Deepseek has taken an approach where they have mapped out all of these parameters but have created an architecture called the Mixture of Experts (MOE). Each expert operates in a small area and uses perhaps 10-30 billion parameters to answer a question. This makes the model radically more efficient.
Given that it is from China, I can hear the argument coming - It’s just the entire population of China hired to answer every question we toss at it. But, the model is open source. Anybody can go check out the model and build on top of it.
Source: Deepseek
Processor War
Nvidia has been the darling of the stock market because of the huge demand that AI has laid on its GPUs. The stock was trading at $5 in 2020 and at its peak was trading at almost $150 a few weeks ago.
Since OpenAI had taken a brute-force approach, it seemed the only way to get better at AI would involve adding processing capacity.
There was a processor war underway with companies trying to secure Nvidia’s processor output. Also, nuclear plants that had been shut down for years were being brought back online to cater to the vast energy needs of these models.
DeepSeek said in a research paper that its V3 model cost a mere $5.576 million to train. By comparison, OpenAI CEO Sam Altman said that the cost to train its GPT-4 model was more than $100 million.
Source: Fast Company
This is at the heart of Nvidia’s gut-wrenching downfall. If you do not need as much capacity, the investment declines and the future prospects look dim.
Only Way
In 2023, Sam Altman took a world tour to tell investors and policymakers across the world that there was no point in trying to build a similar product. He told them to “forget it”. All of the investors in India meekly complied.
He also wanted the area to be heavily regulated and a body such as the IAEA to be created to potentially kill any possible competition that could arise from any corner of the world.

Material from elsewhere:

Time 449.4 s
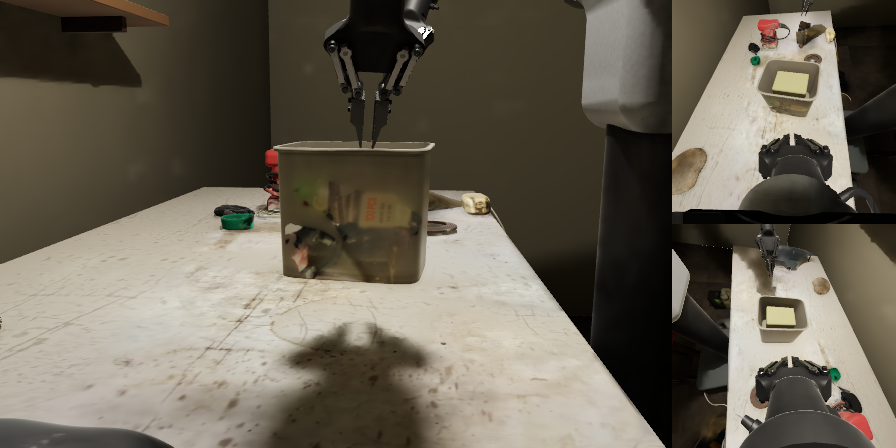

The Chinese did not care what Sam Altman had to say. They not only produced a comparable product in much less time but also made it radically more efficient.
I had written at the time - building Amazon in 1995 was hard; today, monkeys can probably develop an e-commerce site. The barriers to entry erode away over time.
He wanted to make it seem that this was the only way, of course, it was not.
Open
The most radical part of this entire saga is that OpenAI is not open which Deepseek is.
Unlike its Chinese counterpart, OpenAI doesn’t disclose the underlying “weights” of its models, which determine how the AI processes information. It also has declined to make public the full “chains of thought” produced by its own reasoning models.
Source: WIRED
Americans like to tout themselves as the purveyors of freedom. They would like the rest of the world to believe that they are the only ones to operate at the cutting edge of technology.
This news certainly put a spade in the works. It makes it obvious that the reality is far different.
First of all, this whole AI business has delivered very little real-world value. Hyping it up to this extent was not needed. Now that this regurgitation technology has been hyped up to this extent, you need to be able to uphold the bar that has been set. On that front, this announcement has highlighted the spectacular failure of Big American Tech.
This coming a week after Trump’s Inauguration almost seems orchestrated. You have a president announcing imperialist ambitions and a departure from all the values Americans profess (not live by). Immediately after, their technology supremacy is questioned blatantly.
Helping the Oligarchs
China’s greatest contribution to the world has been helping its oligarchs rob American jobs. First, the manufacturing jobs were lost and now writing and coding jobs will be lost to AI. Deepseek will only help hasten this.
Under similar constraints couldn’t India develop something called Everest ? We rebuked Altman for his comments. Couldn’t we give him back a deepseek / Everest ???